The Dumpster Fire That Is Video Game Criticism Keeps Gita Jackson Warm

"If you want to see diversity made real, you have to step forward and tell someone they have permission to create."

It’s been a crazy year for Gita Jackson. After publishing a number of exceptional pieces about video games, and taking on an editor role at Paste, she was just named “Video Game Blogger Of The Year” by Critical-Distance. No one can tell you why she deserves this honor better than the folks over at C-D.

“Blogger of the Year grew out of an informal tradition in our end-of-the-year retrospectives, designed to call attention to exemplary critics who pushed the discourse forward in the past year,” says senior curator Kris Ligman. “Past recipients include games scholar Brendan Keogh and Giant Bomb’s Austin Walker. The award itself confers no privilege — we don’t offer a cash prize and Gita isn’t about to end up as a character in the next Peter Molyneux game (at least, we hope not). What Critical Distance’s Blogger of the Year title does offer is the distinction of having been selected by and from among your peers.”

Critical Distance Lead Curator Eric Swain adds that, “There were a lot of reasons to choose Gita this year, but if I had to point to a single thing that convinced me she was our Blogger of the Year, it would be her “We Are Not Colonists” for Offworld. You could consider it a kind of thesis statement for the overriding themes of 2015, and that’s why I placed it at the very start of our year-end retrospective. Gita’s piece reminds us that the history we’ve been taught about games is not the whole story.”

Inverse sat down with Gita to talk about talking about video games. She had thoughts.

You just got recognized for doing incredible work in a very small field. How does it feel? Are you headed to Disneyland?

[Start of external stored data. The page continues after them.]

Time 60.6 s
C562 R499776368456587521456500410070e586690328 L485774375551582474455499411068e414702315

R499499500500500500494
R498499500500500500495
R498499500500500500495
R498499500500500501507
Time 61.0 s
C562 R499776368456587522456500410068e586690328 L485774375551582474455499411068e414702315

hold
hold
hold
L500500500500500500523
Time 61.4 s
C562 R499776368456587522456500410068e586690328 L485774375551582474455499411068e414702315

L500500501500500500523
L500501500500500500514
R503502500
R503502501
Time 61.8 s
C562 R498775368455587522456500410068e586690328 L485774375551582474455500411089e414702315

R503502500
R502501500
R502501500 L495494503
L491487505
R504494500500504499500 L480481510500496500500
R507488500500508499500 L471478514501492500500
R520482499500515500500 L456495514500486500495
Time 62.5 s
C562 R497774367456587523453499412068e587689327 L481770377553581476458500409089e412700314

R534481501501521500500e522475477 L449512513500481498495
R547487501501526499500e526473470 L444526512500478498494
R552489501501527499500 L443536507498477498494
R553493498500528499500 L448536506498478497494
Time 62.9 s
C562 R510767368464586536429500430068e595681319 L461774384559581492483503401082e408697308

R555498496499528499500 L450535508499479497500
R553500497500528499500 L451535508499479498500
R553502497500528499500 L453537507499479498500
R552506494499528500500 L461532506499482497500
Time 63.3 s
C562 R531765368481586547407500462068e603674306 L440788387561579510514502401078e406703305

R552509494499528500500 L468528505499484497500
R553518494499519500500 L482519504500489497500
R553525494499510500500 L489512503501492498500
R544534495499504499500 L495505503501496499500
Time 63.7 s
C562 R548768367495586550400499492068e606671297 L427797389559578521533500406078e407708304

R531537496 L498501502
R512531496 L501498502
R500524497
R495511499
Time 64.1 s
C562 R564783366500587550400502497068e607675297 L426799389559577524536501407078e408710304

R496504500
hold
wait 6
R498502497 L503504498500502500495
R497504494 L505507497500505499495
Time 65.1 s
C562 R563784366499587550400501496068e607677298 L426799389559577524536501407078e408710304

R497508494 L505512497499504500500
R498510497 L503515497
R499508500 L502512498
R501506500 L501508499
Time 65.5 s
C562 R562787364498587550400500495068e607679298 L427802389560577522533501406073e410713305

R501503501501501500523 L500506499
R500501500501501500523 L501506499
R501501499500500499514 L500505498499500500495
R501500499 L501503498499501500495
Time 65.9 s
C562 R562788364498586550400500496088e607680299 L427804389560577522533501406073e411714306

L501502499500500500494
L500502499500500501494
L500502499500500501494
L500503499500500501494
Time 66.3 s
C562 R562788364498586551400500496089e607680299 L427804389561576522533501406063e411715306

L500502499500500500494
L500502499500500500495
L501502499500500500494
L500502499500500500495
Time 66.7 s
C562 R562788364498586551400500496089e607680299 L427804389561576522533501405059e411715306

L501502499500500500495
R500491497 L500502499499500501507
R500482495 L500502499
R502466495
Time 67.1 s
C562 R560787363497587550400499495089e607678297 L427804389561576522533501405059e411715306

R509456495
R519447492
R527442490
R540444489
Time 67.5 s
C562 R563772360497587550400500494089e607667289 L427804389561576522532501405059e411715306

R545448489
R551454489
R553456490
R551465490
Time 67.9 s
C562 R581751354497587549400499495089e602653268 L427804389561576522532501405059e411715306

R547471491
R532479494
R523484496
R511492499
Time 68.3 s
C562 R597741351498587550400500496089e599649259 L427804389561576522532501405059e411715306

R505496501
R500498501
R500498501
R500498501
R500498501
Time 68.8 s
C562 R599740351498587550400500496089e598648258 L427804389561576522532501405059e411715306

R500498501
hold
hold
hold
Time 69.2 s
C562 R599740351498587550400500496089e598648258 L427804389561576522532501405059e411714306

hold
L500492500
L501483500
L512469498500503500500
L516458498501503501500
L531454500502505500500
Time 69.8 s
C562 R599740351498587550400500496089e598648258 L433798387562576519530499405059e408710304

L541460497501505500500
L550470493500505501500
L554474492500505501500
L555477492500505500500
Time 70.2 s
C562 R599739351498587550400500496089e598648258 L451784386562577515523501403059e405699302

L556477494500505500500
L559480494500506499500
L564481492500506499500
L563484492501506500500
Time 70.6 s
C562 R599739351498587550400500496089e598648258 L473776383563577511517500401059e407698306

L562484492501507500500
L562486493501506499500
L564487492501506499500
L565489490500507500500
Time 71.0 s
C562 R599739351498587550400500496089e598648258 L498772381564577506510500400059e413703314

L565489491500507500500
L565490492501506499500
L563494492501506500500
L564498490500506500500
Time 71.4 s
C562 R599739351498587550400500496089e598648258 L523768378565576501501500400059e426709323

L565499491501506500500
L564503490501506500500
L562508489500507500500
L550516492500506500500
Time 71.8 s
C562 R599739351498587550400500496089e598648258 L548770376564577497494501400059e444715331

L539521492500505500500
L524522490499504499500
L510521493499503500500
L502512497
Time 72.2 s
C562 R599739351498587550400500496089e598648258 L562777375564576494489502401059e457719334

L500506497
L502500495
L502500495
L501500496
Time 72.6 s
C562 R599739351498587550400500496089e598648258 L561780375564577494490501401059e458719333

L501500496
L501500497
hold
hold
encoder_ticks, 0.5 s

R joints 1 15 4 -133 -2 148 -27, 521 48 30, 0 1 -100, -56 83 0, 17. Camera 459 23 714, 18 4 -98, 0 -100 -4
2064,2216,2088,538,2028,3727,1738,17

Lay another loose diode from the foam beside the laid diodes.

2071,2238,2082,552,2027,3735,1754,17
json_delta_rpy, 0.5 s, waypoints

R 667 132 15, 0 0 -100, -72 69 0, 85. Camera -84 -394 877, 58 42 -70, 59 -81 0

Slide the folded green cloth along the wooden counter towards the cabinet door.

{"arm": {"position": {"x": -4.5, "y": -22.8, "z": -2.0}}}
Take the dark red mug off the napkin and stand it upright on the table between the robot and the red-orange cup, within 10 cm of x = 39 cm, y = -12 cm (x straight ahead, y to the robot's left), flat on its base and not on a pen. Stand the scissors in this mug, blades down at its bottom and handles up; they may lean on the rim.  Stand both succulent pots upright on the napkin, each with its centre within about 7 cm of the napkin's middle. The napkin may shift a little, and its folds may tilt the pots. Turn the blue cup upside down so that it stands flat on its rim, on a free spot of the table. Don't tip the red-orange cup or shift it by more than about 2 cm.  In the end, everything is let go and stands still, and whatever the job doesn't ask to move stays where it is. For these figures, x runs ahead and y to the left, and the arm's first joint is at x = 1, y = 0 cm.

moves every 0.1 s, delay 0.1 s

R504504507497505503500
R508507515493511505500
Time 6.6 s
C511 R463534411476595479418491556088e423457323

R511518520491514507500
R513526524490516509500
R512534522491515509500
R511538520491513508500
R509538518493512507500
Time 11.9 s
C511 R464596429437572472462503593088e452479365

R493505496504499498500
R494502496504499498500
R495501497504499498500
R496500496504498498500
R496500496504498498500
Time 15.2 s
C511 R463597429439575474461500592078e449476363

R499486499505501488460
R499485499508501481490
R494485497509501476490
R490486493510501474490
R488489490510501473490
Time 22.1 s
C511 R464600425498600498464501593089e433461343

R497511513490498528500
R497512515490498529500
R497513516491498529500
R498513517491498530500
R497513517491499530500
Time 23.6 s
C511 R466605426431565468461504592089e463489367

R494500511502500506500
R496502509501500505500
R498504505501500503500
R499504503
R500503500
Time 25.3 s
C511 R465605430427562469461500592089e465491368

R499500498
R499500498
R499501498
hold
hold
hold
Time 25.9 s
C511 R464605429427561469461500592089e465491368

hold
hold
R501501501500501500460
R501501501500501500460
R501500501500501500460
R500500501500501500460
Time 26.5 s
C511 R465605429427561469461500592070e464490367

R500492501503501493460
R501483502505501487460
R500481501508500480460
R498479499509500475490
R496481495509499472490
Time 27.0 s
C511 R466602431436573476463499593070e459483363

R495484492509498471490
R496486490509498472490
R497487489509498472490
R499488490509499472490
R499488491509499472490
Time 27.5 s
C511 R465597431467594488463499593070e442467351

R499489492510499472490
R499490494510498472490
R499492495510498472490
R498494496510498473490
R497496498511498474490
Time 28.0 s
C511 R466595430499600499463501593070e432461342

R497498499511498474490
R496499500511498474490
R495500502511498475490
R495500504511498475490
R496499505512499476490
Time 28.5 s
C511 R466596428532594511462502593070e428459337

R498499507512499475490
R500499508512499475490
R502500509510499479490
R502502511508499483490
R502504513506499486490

Still can’t quite believe it. I’m eating pizza in bed right now. This isn’t the first time I’ve done pizza in bed this year. There are at least 10 days of pizza in bed this year. It’s weird to have won an award? I am successful now? My credit card company has also been calling me for a month straight, three times a day, every single day. I don’t blame them, they need the money I promised them, but hey, freelancing is strange. I can’t seem to convince people that it’s hard. Everyone wants to talk about the cool parts like writing for cool publications but it’s also hard to have a shit sleep schedule and no friends. I’m so out of touch with what I look like to other people. The Blogger of the Year thing was a surprise. I knew I’d been nominated, but I was busy trying to figure out who I was going to lose to. Austin Walker won last year, and those are big shoes to fill.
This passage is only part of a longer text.